December 9, 2019

Patient Diaries Reveal Propensity for Epileptic Seizures

A researcher at Rice University’s Brown School of Engineering and an alumna of her lab have the first validation of their program to assess the risk of seizures in patients with epilepsy.

In a preliminary study, their Epilepsy Seizure Assessment Tool (EpiSAT) proved equally able or better than 24 specialized epilepsy clinicians at using patients’ histories to identify periods of heightened propensity for seizures.

The researchers’ automated machine-learning algorithm correctly identified changes in seizure risk — improvement, worsening or no change — in more than 87% of cases. They achieved those results by analyzing 120 seizures from four “synthetic” diaries and 120 seizures from real seizure diaries gathered by SeizureTracker.com, one of the largest electronic seizure diaries in the world. EpiSAT showed “substantial observed agreement” with clinicians more than 75% of the time, they reported.

The results appear in the journal Epilepsia.

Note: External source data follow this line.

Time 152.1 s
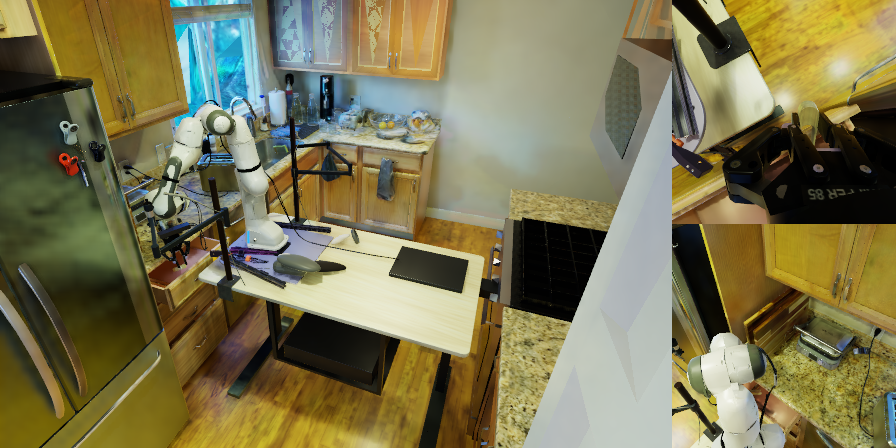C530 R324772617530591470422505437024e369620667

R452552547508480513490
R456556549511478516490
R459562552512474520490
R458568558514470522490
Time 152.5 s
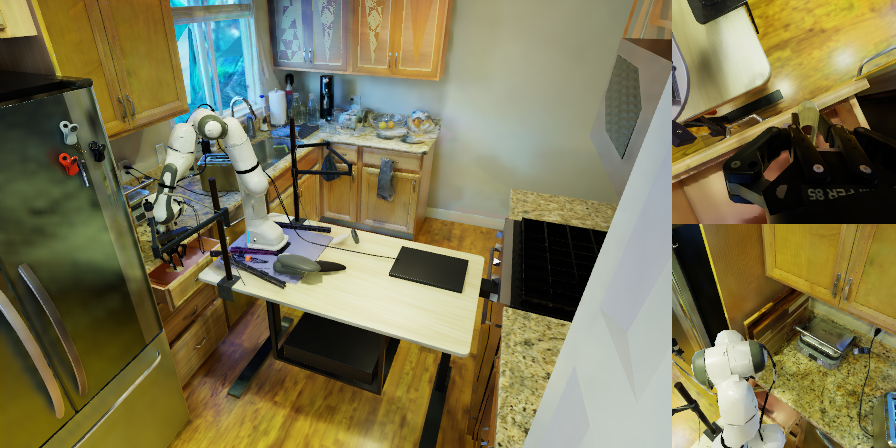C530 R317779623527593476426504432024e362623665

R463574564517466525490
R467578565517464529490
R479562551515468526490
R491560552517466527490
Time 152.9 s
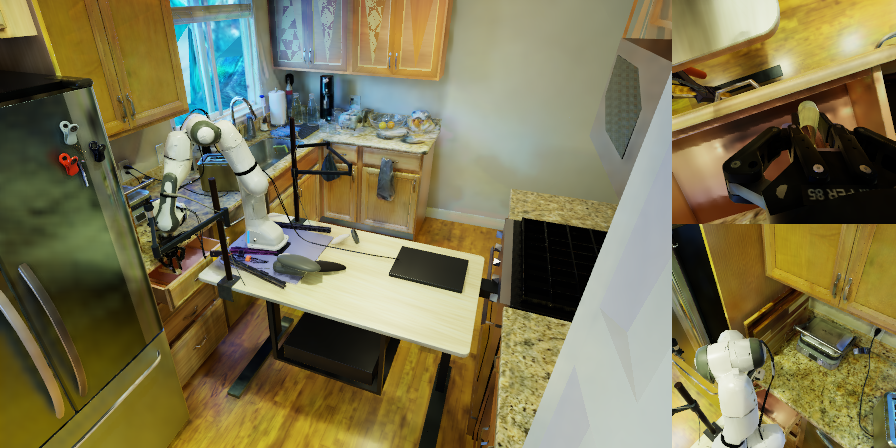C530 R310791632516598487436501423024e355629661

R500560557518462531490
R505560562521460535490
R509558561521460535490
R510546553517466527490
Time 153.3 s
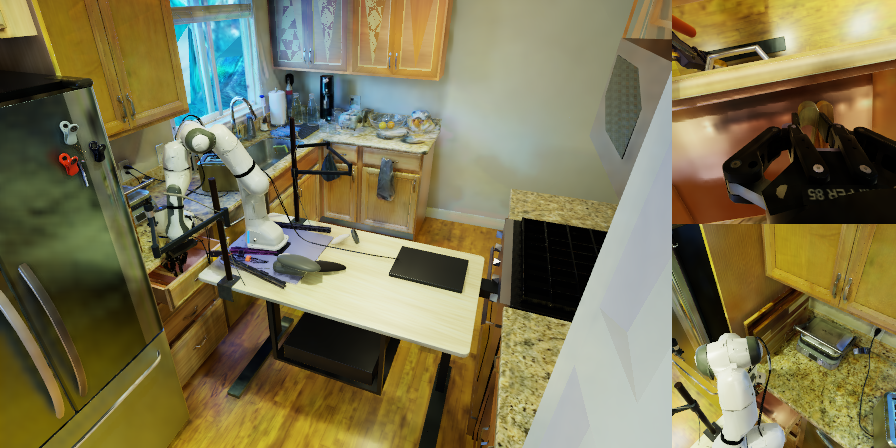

“One challenge in treating people with epilepsy is that, like the chance of rain, there has never been a good way to quantify seizure risk and to determine whether apparent changes in seizure frequency reflect chance or actual improvement or worsening in their clinical state,” said Vikram Rao, chief of the epilepsy division and an associate professor of neurology at UCSF. “The algorithm that Dr. Chiang developed in this study directly addresses that clinical dilemma.”